На этот раз у нее хватило сил лишь кивнуть головой. Голос изменил ей.
– Вы упорствуете! – сказал Жак Шармолю. – В таком случае, к крайнему моему сожалению, я должен исполнить мой служебный долг.
– Господин королевский прокурор! – вдруг резко сказал Пьера. – С чего мы начнем?
Шармолю с минуту колебался, словно поэт, который приискивает рифму для своего стиха.
– С испанского сапога, – выговорил он наконец.
Злосчастная девушка почувствовала себя покинутой и богом и людьми; голова ее упала на грудь, как нечто безжизненное, лишенное силы.
Палач и лекарь подошли к ней одновременно. В то же время оба помощника палача принялись рыться в своем отвратительном арсенале.
При лязге этих страшных орудий бедная девушка вздрогнула, словно мертвая лягушка, которой коснулся гальванический ток.
– О мой Феб! – прошептала она так тихо, что ее никто не услышал. Затем снова стала неподвижной и безмолвной, как мраморная статуя.
Это зрелище тронуло бы любое сердце, но не сердце судьи. Казалось, сам Сатана допрашивает несчастную грешную душу под багровым оконцем ада. Это кроткое, чистое, хрупкое создание и было тем бедным телом, в которое готовился вцепиться весь ужасный муравейник пил, колес и козел, – тем существом, которым готовились овладеть грубые лапы палачей и тисков. Жалкое просяное зернышко, отдаваемое правосудием на размол чудовищным жерновам пытки!
Между тем мозолистые руки помощников Пьера Тортерю грубо обнажили ее прелестную ножку, которая так часто очаровывала прохожих на перекрестках Парижа своей ловкостью и красотой.
– Жаль, жаль! – проворчал палач, рассматривая ее изящные и мягкие линии.
Если бы здесь присутствовал архидьякон, он, несомненно, вспомнил бы о символе: о мухе и пауке.
Вскоре несчастная сквозь туман, застилавший ей глаза, увидела, как приблизился к ней «испанский сапог» и как ее ножка, вложенная между двух окованных железом брусков, исчезла в страшном приборе. Ужас придал ей сил.

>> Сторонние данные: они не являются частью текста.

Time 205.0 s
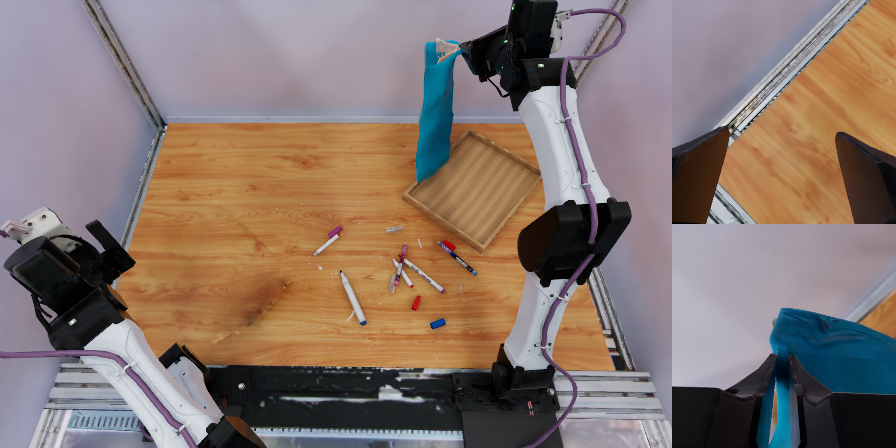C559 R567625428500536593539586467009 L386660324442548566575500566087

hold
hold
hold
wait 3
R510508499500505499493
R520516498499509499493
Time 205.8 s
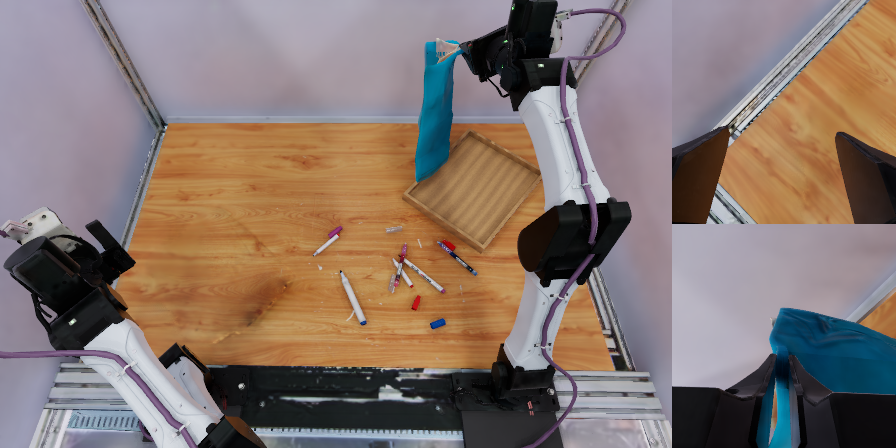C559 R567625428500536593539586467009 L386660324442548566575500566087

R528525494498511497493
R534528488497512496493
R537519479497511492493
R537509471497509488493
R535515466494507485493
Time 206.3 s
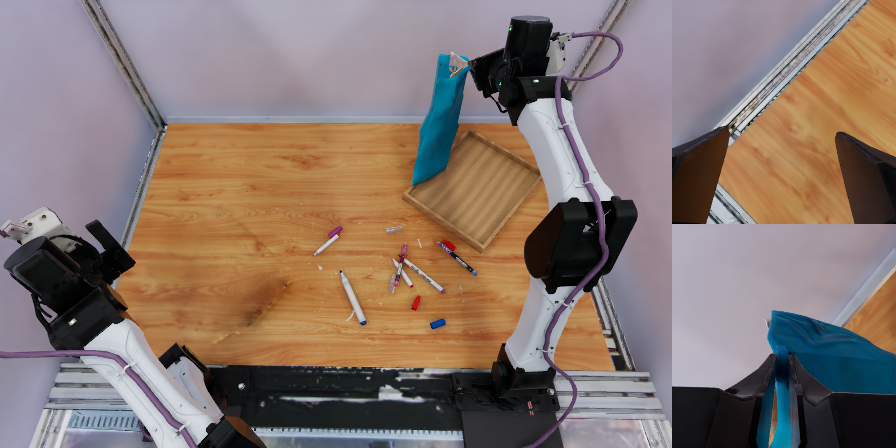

– Снимите это! – запальчиво вскричала она и, выпрямившись, тряхнув растрепанными волосами, добавила: – Пощадите!
Она рванулась, чтобы броситься к ногам прокурора, но ее ножка была ущемлена тяжелым, взятым в железо дубовым обрубком, и она припала к этой колодке, бессильная, как пчела, к крылу которой привязан свинец.
По знаку Шармолю, ее снова положили на постель, и две грубые руки подвязали ее к ремню, свисавшему со свода.
– В последний раз: сознаетесь ли вы в своих преступных деяниях? спросил со своим невозмутимым добродушием Шармолю.
– Я невиновна.
– В таком случае, мадемуазель, как объясните вы обстоятельства, уличающие вас?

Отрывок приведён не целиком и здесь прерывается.